By Ismail Hashim Abubakar
03 December 2020   |   3:55 am
Only a few among Nigerians will disagree with one popular Islamic cleric who lamented that Nigeria is a laboratory for experimenting all forms of nuisance and untoward dispositions which are not attuned to all human norms of social relations at both bureaucratic and informal levels.

Only a few among Nigerians will disagree with one popular Islamic cleric who lamented that Nigeria is a laboratory for experimenting all forms of nuisance and untoward dispositions which are not attuned to all human norms of social relations at both bureaucratic and informal levels.

Perhaps if the late cleric who articulated this salvo would be raised from the grave to see what is going on, on the Nigerian soil, he would probably assume that his criticism of the country’s affairs was a mere child’s play and it is now that real vituperations against the state of affairs should be expressed.

The commencement of railway service to and from Abuja/Kaduna was meant to ease the hardship travellers along the road to these important destinations were being subjected to by multi-layered fears of armed robbery, kidnapping and other security challenges bedeviling Nigeria. Though the railway project started during the Jonathan administration, it was completed, inaugurated and put into full operation during the early years of President Muhammad Buhari. Perhaps this explains why some Nigerians tend to passively ascribe this development as one of the achievements of Buhari government.

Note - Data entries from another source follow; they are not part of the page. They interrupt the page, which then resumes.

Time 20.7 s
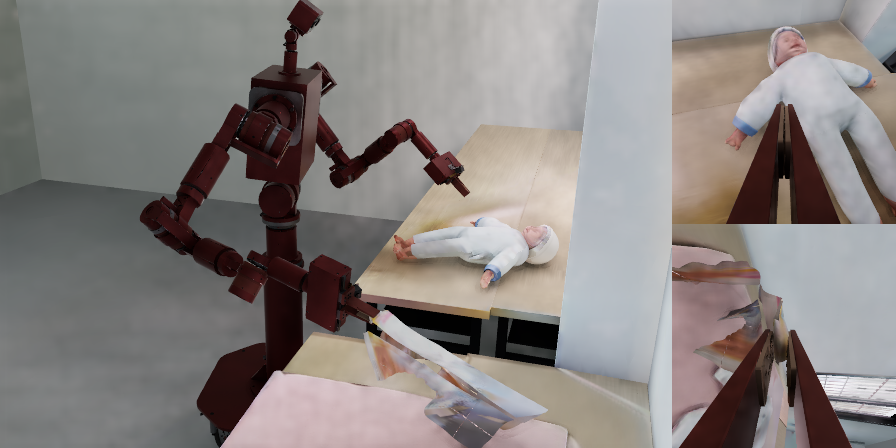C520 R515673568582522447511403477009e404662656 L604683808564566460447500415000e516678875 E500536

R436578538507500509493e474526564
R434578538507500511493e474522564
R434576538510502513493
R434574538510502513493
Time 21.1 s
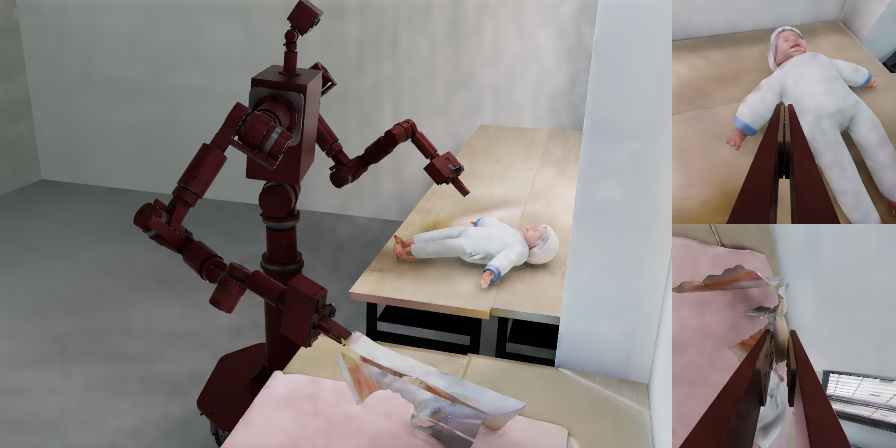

Meanwhile, as security issues are daily worsening in the country, patronage to the railway service has kept on increasing, so much so that some travellers feel joining the train is the only safe option available for those who cannot afford to buy air tickets for their frequent journeys to and from Abuja to Kaduna. Civil servants working at different ministries and parastatals in the FCT are in the forefront among the regular patronizers of the railroad and those who used to spend weeks without visiting their families now no longer find it feasible to go back home at every weekend. Despite that cars and buses still operate along the dreaded Kaduna-Abuja road, many people insist that motoring on that road is not safely advisable. Whatever the case may be, the train is a tangible option and it seems to, more or less, allays the fears of those who decry that road travel is highly risky. It was likely in this context that one of the top government officials is said to have replied to the travellers who complained about the exorbitant ticket price, that it was still better to pay the high amount than to risk abduction! 

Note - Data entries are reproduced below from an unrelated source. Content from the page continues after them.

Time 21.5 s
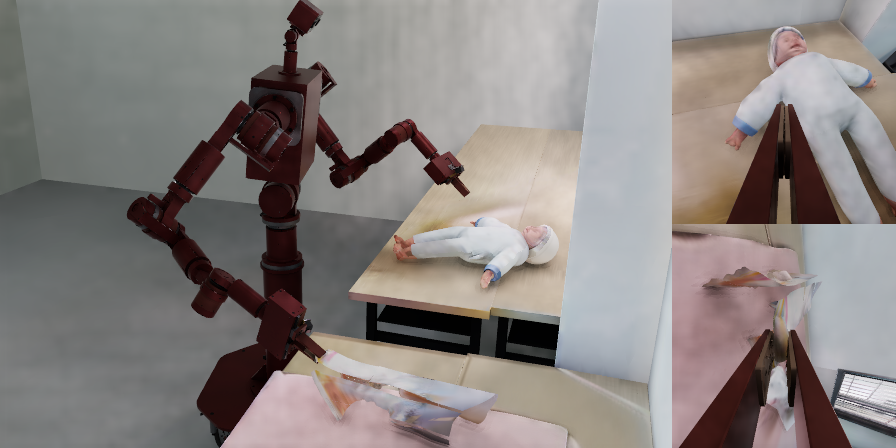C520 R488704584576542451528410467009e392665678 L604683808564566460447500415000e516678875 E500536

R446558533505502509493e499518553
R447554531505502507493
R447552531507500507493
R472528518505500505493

Now that patronage to the railway service is rapidly increasing, fears and anxieties cannot yet be said to be completely absent. Besides the unpublicized rumour that the train was once unsuccessfully shot at by an unknown gunmen, recent reports of exchange of gunfire between security men and suspected kidnappers/armed robbers on the way to Rigasa Terminal in Kaduna State undergird the ambivalence surrounding neglecting ordinary roads in favour of railroads. Can Nigeria afford to put all her eggs in one basket?  

But the threats triggering the anxieties of travellers are not only caused by precarious security situations; officials and workers involved in managing the railway institution and administering the sales of tickets to prospective passengers contribute chiefly to the growing tribulations faced by travellers. A traveller can now leave Maiduguri or Yobe and escape the traps of insurgents and evade the snares of kidnappers, with the aim of catching the train at the Rigasa Terminal, but be thrown in greater fear of impossibility of accessing ticket even if he happens to be among the first 100 passengers waiting on queue. 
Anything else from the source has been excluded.